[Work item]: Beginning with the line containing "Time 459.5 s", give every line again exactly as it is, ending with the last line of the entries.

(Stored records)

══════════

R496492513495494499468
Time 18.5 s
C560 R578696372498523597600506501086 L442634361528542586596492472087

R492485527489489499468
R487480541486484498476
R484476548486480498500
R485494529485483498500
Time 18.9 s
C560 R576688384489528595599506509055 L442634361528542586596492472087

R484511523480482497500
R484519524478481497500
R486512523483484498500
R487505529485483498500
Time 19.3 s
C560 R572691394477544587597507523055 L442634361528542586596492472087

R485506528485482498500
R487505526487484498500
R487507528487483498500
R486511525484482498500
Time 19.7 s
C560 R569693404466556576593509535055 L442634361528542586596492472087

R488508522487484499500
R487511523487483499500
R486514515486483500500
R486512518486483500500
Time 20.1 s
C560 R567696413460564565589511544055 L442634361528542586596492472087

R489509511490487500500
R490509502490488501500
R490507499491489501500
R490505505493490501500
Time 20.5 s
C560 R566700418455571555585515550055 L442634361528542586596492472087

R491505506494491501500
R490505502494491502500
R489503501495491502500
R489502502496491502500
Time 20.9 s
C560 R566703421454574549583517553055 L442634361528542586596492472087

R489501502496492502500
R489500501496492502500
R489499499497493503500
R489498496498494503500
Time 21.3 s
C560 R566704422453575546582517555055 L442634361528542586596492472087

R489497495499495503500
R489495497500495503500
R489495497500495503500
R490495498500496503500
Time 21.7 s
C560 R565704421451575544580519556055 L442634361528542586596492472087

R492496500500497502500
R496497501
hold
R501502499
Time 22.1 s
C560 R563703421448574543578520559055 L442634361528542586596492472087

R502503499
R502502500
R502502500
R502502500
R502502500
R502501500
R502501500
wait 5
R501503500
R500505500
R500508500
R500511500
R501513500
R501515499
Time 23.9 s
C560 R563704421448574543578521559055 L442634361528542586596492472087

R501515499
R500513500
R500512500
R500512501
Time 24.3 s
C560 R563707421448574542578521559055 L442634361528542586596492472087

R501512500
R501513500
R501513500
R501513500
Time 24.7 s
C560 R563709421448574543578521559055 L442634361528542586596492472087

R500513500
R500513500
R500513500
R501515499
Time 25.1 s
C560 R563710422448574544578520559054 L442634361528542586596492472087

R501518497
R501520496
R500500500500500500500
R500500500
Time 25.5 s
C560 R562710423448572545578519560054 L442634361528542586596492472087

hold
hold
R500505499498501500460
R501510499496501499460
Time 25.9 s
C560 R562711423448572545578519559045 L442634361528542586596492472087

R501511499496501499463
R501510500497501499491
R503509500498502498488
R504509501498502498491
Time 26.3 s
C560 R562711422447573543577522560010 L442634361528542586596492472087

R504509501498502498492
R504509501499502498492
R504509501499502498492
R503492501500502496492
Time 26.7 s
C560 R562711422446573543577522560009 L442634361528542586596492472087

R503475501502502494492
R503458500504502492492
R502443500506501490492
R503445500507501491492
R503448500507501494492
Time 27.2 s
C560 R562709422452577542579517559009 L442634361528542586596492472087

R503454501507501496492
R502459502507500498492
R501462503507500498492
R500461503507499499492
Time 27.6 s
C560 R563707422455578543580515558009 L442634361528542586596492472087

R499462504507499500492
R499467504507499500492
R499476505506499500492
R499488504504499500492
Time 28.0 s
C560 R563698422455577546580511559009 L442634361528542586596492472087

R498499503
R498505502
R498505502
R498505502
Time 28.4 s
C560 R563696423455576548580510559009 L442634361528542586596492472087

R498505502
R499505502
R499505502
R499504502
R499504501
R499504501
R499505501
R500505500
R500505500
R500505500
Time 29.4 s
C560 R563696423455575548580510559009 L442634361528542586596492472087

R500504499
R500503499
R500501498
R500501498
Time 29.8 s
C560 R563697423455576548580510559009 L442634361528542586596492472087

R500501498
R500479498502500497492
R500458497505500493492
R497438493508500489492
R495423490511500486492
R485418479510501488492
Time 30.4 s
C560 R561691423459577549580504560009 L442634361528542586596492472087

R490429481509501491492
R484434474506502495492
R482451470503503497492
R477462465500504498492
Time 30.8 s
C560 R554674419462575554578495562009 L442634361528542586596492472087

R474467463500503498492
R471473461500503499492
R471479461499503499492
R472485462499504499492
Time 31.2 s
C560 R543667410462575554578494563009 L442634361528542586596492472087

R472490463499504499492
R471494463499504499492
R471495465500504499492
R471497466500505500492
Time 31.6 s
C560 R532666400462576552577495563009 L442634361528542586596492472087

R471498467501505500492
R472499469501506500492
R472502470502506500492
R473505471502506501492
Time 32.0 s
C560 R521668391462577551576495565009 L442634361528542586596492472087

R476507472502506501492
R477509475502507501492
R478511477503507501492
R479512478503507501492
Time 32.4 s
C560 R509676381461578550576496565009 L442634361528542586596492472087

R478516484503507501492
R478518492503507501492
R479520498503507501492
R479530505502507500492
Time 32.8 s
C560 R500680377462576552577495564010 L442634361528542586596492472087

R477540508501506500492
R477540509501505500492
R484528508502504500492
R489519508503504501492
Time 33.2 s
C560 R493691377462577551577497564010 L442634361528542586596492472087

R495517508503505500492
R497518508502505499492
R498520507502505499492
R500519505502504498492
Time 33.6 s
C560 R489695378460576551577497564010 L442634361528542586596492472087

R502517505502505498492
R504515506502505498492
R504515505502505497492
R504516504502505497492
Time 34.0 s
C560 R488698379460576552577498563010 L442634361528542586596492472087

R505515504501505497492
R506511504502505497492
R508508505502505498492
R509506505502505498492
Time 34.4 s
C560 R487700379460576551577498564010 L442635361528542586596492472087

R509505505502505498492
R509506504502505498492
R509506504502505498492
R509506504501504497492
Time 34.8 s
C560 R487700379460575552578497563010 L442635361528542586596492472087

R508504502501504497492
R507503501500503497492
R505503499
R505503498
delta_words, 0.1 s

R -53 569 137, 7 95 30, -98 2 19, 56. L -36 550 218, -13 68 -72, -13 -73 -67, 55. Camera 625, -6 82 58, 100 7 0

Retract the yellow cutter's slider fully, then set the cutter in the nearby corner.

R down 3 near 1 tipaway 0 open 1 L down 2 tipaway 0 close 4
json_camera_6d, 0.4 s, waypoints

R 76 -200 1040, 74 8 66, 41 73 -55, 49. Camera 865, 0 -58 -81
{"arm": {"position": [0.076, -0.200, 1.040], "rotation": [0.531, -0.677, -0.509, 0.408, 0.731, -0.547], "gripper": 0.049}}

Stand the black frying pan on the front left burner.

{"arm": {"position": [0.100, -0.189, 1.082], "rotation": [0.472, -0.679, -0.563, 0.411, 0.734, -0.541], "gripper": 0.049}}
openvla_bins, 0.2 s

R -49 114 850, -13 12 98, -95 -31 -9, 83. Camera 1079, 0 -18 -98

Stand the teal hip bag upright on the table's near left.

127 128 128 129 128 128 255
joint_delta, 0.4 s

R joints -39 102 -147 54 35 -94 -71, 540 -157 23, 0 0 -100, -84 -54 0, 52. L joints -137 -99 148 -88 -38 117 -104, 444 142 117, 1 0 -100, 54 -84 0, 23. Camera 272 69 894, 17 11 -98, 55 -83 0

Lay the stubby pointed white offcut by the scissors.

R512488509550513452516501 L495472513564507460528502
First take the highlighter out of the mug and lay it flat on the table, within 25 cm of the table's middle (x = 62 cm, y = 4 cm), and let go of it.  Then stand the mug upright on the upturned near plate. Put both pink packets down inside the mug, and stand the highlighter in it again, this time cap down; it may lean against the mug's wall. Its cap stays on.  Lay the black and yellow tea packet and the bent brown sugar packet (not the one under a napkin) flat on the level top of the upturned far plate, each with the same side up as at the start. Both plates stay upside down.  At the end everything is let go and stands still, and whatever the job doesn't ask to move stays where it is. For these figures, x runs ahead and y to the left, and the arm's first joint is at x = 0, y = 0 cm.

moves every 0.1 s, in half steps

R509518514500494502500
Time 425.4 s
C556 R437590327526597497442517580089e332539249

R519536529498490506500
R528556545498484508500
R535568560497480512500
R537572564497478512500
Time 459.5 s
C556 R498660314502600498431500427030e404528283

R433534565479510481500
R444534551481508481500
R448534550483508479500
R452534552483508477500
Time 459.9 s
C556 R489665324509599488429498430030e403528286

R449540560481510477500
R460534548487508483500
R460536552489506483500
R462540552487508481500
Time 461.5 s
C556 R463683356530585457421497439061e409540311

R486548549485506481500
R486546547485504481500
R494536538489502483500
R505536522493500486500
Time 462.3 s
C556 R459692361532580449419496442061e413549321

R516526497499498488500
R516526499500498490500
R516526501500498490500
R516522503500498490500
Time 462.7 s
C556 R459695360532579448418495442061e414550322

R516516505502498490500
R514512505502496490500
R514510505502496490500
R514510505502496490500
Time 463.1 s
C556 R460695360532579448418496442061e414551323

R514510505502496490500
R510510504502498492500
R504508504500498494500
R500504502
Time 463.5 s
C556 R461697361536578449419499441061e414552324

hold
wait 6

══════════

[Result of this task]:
Time 459.5 s
C556 R498660314502600498431500427030e404528283

R433534565479510481500
R444534551481508481500
R448534550483508479500
R452534552483508477500
Time 459.9 s
C556 R489665324509599488429498430030e403528286

R449540560481510477500
R460534548487508483500
R460536552489506483500
R462540552487508481500
Time 461.5 s
C556 R463683356530585457421497439061e409540311

R486548549485506481500
R486546547485504481500
R494536538489502483500
R505536522493500486500
Time 462.3 s
C556 R459692361532580449419496442061e413549321

R516526497499498488500
R516526499500498490500
R516526501500498490500
R516522503500498490500
Time 462.7 s
C556 R459695360532579448418495442061e414550322

R516516505502498490500
R514512505502496490500
R514510505502496490500
R514510505502496490500
Time 463.1 s
C556 R460695360532579448418496442061e414551323

R514510505502496490500
R510510504502498492500
R504508504500498494500
R500504502
Time 463.5 s
C556 R461697361536578449419499441061e414552324

hold
wait 6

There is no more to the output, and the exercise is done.